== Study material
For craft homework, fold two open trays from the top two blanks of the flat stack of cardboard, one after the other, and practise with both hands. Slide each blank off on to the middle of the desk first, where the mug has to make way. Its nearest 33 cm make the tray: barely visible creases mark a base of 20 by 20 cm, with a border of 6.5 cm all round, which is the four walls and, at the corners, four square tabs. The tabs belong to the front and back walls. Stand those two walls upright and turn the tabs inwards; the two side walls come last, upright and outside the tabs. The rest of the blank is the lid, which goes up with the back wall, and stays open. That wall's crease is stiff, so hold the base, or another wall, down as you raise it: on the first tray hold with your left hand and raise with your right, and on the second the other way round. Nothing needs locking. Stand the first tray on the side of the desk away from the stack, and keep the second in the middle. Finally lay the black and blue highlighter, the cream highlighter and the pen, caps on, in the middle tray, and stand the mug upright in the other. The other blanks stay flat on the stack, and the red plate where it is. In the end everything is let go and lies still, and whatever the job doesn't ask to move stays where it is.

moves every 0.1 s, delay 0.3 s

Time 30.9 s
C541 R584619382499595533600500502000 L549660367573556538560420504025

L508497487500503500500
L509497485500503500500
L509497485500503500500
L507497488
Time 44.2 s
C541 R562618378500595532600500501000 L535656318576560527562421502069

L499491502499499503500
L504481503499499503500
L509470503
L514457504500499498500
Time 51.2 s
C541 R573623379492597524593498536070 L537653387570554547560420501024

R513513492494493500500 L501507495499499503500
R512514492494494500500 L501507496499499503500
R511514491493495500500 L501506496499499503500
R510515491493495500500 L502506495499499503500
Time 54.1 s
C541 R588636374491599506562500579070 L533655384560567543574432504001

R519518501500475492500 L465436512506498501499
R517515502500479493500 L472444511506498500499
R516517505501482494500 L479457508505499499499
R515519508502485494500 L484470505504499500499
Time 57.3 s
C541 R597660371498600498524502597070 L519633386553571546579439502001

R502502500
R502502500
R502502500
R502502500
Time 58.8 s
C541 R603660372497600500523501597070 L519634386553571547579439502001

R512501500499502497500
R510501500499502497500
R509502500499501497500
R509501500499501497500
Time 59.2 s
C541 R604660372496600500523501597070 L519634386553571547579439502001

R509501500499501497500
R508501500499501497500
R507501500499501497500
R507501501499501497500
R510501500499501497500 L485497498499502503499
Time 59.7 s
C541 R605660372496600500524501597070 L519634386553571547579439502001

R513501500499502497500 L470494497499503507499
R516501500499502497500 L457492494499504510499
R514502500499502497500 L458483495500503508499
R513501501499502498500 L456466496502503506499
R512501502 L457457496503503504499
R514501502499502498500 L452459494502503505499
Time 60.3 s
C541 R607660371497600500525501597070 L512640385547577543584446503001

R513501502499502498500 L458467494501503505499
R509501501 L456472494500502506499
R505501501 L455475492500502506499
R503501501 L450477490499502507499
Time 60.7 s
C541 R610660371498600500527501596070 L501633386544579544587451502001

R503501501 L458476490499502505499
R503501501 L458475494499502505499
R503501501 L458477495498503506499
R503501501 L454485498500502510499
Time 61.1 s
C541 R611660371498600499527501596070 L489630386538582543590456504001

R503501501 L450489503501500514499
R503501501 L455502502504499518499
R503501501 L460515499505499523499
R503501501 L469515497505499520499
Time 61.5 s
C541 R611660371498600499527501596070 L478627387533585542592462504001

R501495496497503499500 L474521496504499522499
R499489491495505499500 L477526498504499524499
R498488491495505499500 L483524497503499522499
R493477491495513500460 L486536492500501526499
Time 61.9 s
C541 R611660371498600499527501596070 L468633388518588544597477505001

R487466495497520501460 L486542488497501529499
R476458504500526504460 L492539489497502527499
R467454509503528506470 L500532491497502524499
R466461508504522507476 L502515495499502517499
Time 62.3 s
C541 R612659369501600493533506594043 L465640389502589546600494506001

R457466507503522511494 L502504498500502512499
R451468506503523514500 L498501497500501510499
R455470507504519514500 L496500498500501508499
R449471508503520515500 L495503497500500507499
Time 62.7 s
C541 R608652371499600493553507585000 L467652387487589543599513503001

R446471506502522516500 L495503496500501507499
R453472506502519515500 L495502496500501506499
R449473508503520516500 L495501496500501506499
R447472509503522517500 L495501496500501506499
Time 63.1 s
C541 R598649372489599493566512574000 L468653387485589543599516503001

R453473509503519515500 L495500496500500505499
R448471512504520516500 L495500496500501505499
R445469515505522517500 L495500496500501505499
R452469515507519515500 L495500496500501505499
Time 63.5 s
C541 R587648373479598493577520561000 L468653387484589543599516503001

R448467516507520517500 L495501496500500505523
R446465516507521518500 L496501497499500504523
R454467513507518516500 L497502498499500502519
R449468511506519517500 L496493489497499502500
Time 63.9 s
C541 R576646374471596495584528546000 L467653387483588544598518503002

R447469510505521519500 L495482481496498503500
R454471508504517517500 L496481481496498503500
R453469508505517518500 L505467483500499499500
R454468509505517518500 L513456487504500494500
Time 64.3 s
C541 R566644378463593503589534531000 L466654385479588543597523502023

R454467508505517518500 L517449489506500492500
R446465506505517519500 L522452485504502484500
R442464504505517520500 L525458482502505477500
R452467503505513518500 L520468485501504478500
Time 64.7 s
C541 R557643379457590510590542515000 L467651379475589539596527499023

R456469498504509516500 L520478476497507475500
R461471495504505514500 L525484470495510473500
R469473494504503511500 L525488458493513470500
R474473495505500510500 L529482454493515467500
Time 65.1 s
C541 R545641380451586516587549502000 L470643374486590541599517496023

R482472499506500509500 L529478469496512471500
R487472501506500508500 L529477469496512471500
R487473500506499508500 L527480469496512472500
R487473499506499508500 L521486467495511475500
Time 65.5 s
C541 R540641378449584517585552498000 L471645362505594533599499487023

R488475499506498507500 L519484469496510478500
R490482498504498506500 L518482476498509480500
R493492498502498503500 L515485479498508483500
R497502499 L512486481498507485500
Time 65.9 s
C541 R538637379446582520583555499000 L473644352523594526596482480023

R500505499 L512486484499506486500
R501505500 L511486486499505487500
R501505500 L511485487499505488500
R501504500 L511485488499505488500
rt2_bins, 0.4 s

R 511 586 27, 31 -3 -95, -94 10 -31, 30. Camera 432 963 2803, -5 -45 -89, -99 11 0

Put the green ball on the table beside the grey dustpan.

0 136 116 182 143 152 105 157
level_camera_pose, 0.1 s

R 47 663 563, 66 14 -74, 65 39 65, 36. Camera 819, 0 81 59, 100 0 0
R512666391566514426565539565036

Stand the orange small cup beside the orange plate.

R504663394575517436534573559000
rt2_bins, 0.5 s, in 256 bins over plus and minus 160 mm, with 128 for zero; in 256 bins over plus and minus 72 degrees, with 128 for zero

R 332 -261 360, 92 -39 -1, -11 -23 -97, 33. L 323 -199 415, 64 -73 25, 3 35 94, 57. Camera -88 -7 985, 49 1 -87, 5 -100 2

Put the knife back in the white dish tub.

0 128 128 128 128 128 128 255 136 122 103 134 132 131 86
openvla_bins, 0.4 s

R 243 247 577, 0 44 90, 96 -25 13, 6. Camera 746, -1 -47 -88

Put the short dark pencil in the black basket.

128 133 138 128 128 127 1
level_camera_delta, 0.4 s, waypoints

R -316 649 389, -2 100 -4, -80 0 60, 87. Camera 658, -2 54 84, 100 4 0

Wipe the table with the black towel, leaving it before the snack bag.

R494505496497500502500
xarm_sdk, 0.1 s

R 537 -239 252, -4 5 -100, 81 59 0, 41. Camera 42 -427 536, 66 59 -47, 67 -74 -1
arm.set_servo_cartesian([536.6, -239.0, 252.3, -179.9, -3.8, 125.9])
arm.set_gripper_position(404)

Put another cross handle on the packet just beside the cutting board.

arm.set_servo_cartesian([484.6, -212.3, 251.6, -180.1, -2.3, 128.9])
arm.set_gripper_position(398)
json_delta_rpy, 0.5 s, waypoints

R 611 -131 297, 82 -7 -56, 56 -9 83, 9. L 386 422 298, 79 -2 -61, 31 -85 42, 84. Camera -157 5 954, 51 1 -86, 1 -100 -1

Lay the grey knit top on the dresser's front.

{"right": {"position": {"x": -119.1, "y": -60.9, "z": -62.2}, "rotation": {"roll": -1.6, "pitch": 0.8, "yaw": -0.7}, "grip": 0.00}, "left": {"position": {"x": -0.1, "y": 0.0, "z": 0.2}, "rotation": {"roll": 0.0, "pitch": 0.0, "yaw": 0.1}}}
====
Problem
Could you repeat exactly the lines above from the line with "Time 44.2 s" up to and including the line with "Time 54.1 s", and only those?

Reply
Time 44.2 s
C541 R562618378500595532600500501000 L535656318576560527562421502069

L499491502499499503500
L504481503499499503500
L509470503
L514457504500499498500
Time 51.2 s
C541 R573623379492597524593498536070 L537653387570554547560420501024

R513513492494493500500 L501507495499499503500
R512514492494494500500 L501507496499499503500
R511514491493495500500 L501506496499499503500
R510515491493495500500 L502506495499499503500
Time 54.1 s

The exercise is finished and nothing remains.